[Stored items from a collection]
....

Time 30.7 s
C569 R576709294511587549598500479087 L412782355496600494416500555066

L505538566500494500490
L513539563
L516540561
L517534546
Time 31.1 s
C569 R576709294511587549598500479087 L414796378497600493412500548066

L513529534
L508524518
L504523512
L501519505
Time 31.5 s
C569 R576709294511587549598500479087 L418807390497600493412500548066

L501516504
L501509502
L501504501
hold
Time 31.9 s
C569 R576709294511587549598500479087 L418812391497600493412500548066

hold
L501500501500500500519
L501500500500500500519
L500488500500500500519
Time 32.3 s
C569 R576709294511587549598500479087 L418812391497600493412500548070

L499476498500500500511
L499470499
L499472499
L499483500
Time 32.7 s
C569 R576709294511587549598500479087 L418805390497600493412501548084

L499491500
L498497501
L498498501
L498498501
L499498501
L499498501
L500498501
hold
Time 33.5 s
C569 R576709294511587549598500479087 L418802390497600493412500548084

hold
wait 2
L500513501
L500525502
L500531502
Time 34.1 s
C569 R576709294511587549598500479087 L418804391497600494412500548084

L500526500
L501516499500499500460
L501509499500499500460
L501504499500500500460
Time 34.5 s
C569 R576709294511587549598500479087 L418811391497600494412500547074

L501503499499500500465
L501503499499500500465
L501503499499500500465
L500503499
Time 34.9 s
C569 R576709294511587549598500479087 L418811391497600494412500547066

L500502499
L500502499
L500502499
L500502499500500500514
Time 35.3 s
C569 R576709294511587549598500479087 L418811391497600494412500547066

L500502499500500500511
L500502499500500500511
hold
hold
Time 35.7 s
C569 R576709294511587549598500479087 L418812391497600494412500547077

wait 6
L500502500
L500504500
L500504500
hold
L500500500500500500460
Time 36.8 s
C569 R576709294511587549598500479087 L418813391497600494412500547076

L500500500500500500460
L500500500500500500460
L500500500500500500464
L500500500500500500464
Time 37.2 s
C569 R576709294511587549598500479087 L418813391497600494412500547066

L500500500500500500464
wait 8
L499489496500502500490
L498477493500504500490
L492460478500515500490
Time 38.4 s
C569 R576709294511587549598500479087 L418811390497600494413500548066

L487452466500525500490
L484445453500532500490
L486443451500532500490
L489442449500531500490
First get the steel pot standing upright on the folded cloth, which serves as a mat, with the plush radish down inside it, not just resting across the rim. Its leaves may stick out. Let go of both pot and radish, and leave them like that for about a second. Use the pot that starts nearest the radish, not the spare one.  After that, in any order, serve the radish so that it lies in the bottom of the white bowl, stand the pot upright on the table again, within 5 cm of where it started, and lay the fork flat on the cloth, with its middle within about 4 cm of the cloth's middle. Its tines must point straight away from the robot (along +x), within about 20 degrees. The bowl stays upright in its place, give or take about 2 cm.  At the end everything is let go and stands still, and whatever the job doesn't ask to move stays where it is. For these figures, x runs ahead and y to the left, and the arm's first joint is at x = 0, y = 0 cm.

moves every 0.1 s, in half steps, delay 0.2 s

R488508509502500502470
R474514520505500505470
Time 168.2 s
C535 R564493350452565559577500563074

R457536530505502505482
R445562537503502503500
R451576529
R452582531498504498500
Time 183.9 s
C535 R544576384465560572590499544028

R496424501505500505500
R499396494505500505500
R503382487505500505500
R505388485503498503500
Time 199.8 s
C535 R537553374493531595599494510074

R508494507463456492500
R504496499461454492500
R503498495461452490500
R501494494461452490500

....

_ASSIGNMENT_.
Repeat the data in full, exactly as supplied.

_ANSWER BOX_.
Time 30.7 s
C569 R576709294511587549598500479087 L412782355496600494416500555066

L505538566500494500490
L513539563
L516540561
L517534546
Time 31.1 s
C569 R576709294511587549598500479087 L414796378497600493412500548066

L513529534
L508524518
L504523512
L501519505
Time 31.5 s
C569 R576709294511587549598500479087 L418807390497600493412500548066

L501516504
L501509502
L501504501
hold
Time 31.9 s
C569 R576709294511587549598500479087 L418812391497600493412500548066

hold
L501500501500500500519
L501500500500500500519
L500488500500500500519
Time 32.3 s
C569 R576709294511587549598500479087 L418812391497600493412500548070

L499476498500500500511
L499470499
L499472499
L499483500
Time 32.7 s
C569 R576709294511587549598500479087 L418805390497600493412501548084

L499491500
L498497501
L498498501
L498498501
L499498501
L499498501
L500498501
hold
Time 33.5 s
C569 R576709294511587549598500479087 L418802390497600493412500548084

hold
wait 2
L500513501
L500525502
L500531502
Time 34.1 s
C569 R576709294511587549598500479087 L418804391497600494412500548084

L500526500
L501516499500499500460
L501509499500499500460
L501504499500500500460
Time 34.5 s
C569 R576709294511587549598500479087 L418811391497600494412500547074

L501503499499500500465
L501503499499500500465
L501503499499500500465
L500503499
Time 34.9 s
C569 R576709294511587549598500479087 L418811391497600494412500547066

L500502499
L500502499
L500502499
L500502499500500500514
Time 35.3 s
C569 R576709294511587549598500479087 L418811391497600494412500547066

L500502499500500500511
L500502499500500500511
hold
hold
Time 35.7 s
C569 R576709294511587549598500479087 L418812391497600494412500547077

wait 6
L500502500
L500504500
L500504500
hold
L500500500500500500460
Time 36.8 s
C569 R576709294511587549598500479087 L418813391497600494412500547076

L500500500500500500460
L500500500500500500460
L500500500500500500464
L500500500500500500464
Time 37.2 s
C569 R576709294511587549598500479087 L418813391497600494412500547066

L500500500500500500464
wait 8
L499489496500502500490
L498477493500504500490
L492460478500515500490
Time 38.4 s
C569 R576709294511587549598500479087 L418811390497600494413500548066

L487452466500525500490
L484445453500532500490
L486443451500532500490
L489442449500531500490
First get the steel pot standing upright on the folded cloth, which serves as a mat, with the plush radish down inside it, not just resting across the rim. Its leaves may stick out. Let go of both pot and radish, and leave them like that for about a second. Use the pot that starts nearest the radish, not the spare one.  After that, in any order, serve the radish so that it lies in the bottom of the white bowl, stand the pot upright on the table again, within 5 cm of where it started, and lay the fork flat on the cloth, with its middle within about 4 cm of the cloth's middle. Its tines must point straight away from the robot (along +x), within about 20 degrees. The bowl stays upright in its place, give or take about 2 cm.  At the end everything is let go and stands still, and whatever the job doesn't ask to move stays where it is. For these figures, x runs ahead and y to the left, and the arm's first joint is at x = 0, y = 0 cm.

moves every 0.1 s, in half steps, delay 0.2 s

R488508509502500502470
R474514520505500505470
Time 168.2 s
C535 R564493350452565559577500563074

R457536530505502505482
R445562537503502503500
R451576529
R452582531498504498500
Time 183.9 s
C535 R544576384465560572590499544028

R496424501505500505500
R499396494505500505500
R503382487505500505500
R505388485503498503500
Time 199.8 s
C535 R537553374493531595599494510074

R508494507463456492500
R504496499461454492500
R503498495461452490500
R501494494461452490500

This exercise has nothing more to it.